Ray sighed. “Nothing. It’s stupid, I shouldn’t have... I said I’d like to get a pilot’s licence, maybe. Frank talks about flying all the time; he loves it so much, and I just thought it would be nice... but anyway. He acted like it was just this huge joke.”

“That sucks,” Mikey said, feeling angry on Ray’s behalf. “What a dick. I thought Frank was different. What did he say?”

“Nothing much, it’s just the way he...” Ray shrugged. “He said he thought it was a great idea, and then he said maybe he should train as a mechanic.”

Mikey waited expectantly until it became clear Ray wasn’t going to add anything else. “That’s it?” he asked.

“He was making fun of the whole idea!” Ray insisted. “Ha ha, look at this Guide who thinks he can fly a plane.

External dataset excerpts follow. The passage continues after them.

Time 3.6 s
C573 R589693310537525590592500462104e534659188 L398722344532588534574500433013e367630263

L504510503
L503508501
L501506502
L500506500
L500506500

Next thing you know, Guides will be Sentinels and Sentinels will be Guides.”

“I... are you sure?” Mikey asked. “Maybe he just thought it would be a good idea.”

Ray scowled. “Come on, Mikey. Why would a Sentinel seriously want to be a mechanic?”

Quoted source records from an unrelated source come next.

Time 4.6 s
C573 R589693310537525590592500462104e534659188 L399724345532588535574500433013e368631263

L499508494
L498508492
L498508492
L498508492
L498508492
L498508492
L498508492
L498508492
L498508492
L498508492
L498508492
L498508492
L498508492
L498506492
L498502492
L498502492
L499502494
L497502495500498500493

“Well... why not? The senses would have to be at least as useful as they are for flying, maybe more. And Frank’s good at fixing things.” Mikey considered that. “Better than me, anyway.”

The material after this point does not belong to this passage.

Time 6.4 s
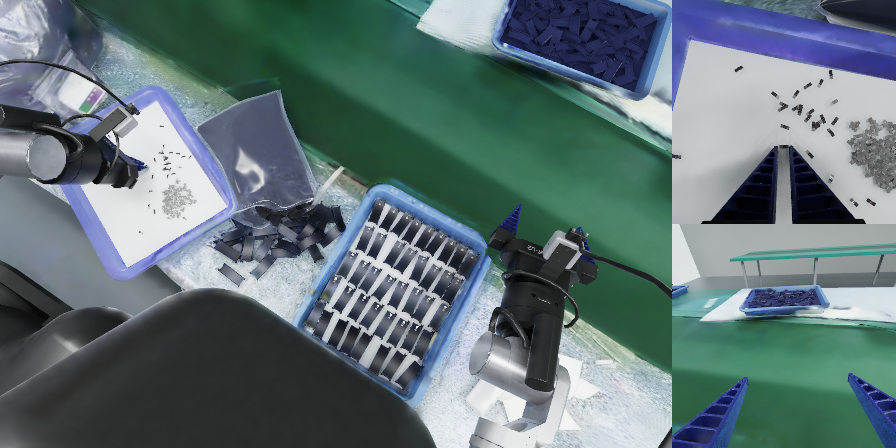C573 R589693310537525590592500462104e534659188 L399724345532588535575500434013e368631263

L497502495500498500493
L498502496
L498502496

Ray’s eyebrow twitched but he was too focused on the matter at hand to make the obligatory joke. “Sentinels don’t become mechanics,” he said. “Sentinels have people for shit like that.”

“I don’t think Frank’s like that,” Mikey said. “I know I don’t know him as well as you, but... why don’t you just ask him about it?”

“Just ask him about it?” Ray asked. “Mikey, I’m pretty happy with things the way they are. I don’t want to go messing it up.”

Mikey stared at Ray. “You don’t trust him?” he asked. “You’ve been bonded for six years and you still don’t trust him?”

Ray glared at him. “What do you know, Mikey?” he snapped. “You’ve had Gerard your whole life, of course you think it’s that easy.”

Mikey recoiled a little. He remembered being held in a G-TAC cell and the doubts he’d had. “Sorry,” he said. “But I still think you should talk to him. You’ve had a good thing for six years, right? What do you think, you’ll say one thing he doesn’t like and he’ll transform into a jackass? People don’t work that way.”

Ray nodded, so quickly that Mikey wasn’t sure if he really believed it. “Yeah,” said Ray. “I know.”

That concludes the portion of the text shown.